We are all aware of the barbaric acts of ISIS, al Qaeda and the others flying the Black Flag. Sadly their violence continues to kill innocents around the world and here at home. They fight in the cause of Jihad to impose their totalitarian religion on all people. But they are not the only ones working toward that goal. There are other Islamist groups who seem much less dangerous on the surface, but actually represent an even more insidious threat to free western society. They seek to use our very freedoms as weapons against us.
Maajid Nawaz is described by our own Shireen Qudosi as one of the good guys: “Nawaz is a widely respected activist and co-founder of Quilliam, a UK-based counter-extremism think tank that has done exemplary work in the field,” she wrote here recently. With that endorsement under his belt, let’s look at his plea for clarity after the Nice attack.
In the wake of the Nice attacks people are already saying: “But the terrorist wasn’t pious. See! It has nothing to do with Islam.”
Please stop.
Your good intentions towards us Muslims are only making the problem worse.
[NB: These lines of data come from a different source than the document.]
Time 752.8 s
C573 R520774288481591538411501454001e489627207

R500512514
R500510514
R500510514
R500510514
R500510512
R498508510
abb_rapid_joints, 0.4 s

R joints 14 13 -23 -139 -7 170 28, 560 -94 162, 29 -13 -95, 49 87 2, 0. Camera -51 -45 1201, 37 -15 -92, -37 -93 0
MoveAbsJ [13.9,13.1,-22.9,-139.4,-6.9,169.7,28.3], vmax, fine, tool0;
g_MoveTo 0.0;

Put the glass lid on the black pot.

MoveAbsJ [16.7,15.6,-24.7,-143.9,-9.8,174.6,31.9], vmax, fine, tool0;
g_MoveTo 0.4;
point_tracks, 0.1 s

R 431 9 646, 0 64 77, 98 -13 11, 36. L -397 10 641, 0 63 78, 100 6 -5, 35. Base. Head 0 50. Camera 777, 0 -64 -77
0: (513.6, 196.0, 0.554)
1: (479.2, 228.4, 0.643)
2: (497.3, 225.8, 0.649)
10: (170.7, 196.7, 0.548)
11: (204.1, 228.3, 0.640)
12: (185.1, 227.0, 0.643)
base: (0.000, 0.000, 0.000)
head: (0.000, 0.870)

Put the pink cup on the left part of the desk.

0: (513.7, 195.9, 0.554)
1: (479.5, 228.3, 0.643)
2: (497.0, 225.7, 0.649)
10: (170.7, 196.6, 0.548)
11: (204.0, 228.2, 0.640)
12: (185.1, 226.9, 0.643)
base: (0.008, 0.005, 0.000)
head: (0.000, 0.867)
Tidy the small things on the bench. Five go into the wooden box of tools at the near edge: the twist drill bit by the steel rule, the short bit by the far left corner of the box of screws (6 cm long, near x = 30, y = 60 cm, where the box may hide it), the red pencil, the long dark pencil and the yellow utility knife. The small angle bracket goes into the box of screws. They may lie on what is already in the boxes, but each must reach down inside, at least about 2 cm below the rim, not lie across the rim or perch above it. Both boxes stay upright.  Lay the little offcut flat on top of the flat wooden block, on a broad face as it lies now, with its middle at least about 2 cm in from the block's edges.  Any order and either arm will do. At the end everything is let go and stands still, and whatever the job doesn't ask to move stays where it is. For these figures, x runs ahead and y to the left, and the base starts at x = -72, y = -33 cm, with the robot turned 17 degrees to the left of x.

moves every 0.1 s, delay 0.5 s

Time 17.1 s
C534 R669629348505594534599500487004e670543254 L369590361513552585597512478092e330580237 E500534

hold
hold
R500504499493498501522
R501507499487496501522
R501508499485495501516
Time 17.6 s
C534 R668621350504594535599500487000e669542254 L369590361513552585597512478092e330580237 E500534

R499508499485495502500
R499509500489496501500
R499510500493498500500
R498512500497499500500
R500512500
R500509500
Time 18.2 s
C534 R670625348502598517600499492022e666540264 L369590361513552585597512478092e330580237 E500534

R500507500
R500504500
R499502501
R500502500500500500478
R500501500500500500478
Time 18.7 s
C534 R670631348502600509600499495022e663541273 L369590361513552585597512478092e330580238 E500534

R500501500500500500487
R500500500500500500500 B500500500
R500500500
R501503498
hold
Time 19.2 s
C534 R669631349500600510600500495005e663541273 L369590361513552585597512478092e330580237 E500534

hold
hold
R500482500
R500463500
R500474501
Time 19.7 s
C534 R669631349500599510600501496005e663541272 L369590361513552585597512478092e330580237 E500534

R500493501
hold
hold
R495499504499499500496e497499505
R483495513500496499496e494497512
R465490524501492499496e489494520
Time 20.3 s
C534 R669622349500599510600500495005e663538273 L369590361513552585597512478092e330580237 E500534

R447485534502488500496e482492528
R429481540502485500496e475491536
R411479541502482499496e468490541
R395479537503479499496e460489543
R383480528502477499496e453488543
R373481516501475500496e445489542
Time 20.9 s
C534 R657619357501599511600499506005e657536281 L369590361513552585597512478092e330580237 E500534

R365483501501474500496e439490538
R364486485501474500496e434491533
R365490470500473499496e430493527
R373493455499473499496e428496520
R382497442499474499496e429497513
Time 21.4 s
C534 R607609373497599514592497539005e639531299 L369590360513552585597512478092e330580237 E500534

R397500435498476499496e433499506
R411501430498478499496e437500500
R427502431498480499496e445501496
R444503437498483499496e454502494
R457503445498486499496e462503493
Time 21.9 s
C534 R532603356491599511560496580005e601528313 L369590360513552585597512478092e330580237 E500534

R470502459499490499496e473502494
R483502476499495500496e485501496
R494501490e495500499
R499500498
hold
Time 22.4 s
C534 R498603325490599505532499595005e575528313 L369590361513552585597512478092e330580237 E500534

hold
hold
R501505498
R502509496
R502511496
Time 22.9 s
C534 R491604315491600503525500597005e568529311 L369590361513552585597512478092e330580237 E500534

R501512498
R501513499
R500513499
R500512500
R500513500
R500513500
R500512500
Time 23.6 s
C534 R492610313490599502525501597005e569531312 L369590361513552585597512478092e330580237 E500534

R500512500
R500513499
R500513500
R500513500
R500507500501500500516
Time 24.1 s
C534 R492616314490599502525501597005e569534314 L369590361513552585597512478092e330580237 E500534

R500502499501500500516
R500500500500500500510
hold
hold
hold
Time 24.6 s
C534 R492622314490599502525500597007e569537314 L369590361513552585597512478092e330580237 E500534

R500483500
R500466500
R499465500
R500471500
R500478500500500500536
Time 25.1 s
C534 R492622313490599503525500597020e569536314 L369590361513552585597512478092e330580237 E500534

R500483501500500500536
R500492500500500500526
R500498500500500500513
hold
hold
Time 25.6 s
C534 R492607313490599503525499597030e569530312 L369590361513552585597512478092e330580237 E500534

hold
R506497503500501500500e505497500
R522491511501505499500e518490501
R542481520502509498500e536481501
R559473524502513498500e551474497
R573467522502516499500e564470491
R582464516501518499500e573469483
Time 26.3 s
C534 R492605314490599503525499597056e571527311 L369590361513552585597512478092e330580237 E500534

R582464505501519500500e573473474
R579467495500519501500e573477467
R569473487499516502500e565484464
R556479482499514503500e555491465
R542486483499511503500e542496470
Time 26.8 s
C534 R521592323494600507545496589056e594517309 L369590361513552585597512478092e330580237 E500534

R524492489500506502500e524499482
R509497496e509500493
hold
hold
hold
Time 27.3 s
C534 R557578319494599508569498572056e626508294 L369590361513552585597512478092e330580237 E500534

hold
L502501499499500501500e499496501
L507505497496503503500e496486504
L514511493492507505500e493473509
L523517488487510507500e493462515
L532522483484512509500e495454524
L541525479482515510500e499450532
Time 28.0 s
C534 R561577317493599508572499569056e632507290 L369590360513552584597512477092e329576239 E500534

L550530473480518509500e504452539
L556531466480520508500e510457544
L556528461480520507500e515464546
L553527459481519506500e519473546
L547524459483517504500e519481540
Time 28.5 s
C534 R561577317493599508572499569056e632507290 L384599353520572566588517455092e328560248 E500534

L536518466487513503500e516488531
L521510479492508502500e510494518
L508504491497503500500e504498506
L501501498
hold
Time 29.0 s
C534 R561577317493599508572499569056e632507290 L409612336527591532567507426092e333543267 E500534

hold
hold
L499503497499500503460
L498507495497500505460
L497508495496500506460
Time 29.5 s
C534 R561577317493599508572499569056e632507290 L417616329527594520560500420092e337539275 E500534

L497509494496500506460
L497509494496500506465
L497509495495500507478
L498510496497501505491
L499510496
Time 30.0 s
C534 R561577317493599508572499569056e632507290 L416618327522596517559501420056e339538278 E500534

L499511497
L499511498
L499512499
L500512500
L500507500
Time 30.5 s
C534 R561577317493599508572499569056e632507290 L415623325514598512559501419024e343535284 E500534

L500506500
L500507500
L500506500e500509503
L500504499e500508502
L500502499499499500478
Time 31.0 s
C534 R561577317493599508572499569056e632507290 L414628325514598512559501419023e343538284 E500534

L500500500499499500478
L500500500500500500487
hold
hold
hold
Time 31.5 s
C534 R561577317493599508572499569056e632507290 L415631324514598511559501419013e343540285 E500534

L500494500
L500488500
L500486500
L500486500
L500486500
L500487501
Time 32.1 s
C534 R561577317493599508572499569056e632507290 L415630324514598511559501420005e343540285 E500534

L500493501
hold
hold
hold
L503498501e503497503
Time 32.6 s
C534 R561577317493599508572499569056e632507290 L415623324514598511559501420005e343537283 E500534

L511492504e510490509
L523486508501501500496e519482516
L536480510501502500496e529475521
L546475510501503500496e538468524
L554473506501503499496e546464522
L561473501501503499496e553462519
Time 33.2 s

This is as dangerous as saying it is everything to do with Islam…. This has something to do with Islam.
Nawaz says that the problem is not a failure of security, but the ease with which Islamists recruit in his community. It’s simply not possible, he writes, to add enough security to any society to prevent the radicalization or terrorism of actors like the one in Nice. The networks are too thin to disrupt effectively, since they have proven to be effective at recruiting with very sparse contact. “All we can do is stop the supply of recruits – and there are far too many of those. No terrorist represents the values of all Muslims, of course, but we have allowed hardline Islamism to permeate our communities and mobilise the vulnerable.”
That additional layers of security are not the answer is a position also held by security expert and former Special Forces NCO Jim Hanson, who explained on Friday that there is simply no way to solve the violent jihad problem that way. “Even in a police state, you couldn’t secure every gathering,” Hanson said. There was nothing special about the truck used in the attack, and it’s just not possible to protect everyone from every dangerous object.
“You have to look at the people who are conducting these terror attacks,” he told ‘FOX & Friends.’ “It’s not guns, it’s not bombs, it’s not trucks,” but rather “the ideology of sharia and jihad that motivates them to kill.”
How does one defeat an ideology like this? Nawaz has several initiatives underway. One of them, Families Against Terrorism and Extremism (FATE) seeks to convince Muslim families of the horrors associated with losing loved ones to these violent movements. The hope is that families might then become mitigating agents against extremist infiltration in their communities.
On a more intellectual level, his Qulliam Foundation has set up a “Theology Team” to try to reform Islamic thought in a way that would neuter political Islamism. Currently they are working on a program called #MyIslam that is aimed at promoting Muslim reformers as alternatives to radical, political Islamists.
The Quilliam Foundation is willing to say some controversial truths, as it did in publishing this piece highlighting the connection between Islamists and the radical left in the West. Pointing out that the left ends up defending Muslims in ways that harm other minorities, including minorities within Islam but also especially gays and women, author Haydar Zaki says that the left’s attitude ends up being no better than the hard right’s. “As the far-right’s orientalism can be condensed as ‘Muslims are barbarians’,” he writes, “the far-left’s neo-orientalism claims ‘Muslims are barbarians, but it’s just who they are and their culture.'”
Nawaz and Zaki both regard this sort of talk as a kind of bigotry. Nawaz borrows George W. Bush’s line, calling it the bigotry of “low expectations.” They think they can change Islam for the better, but not if people persist in denying that change is needed.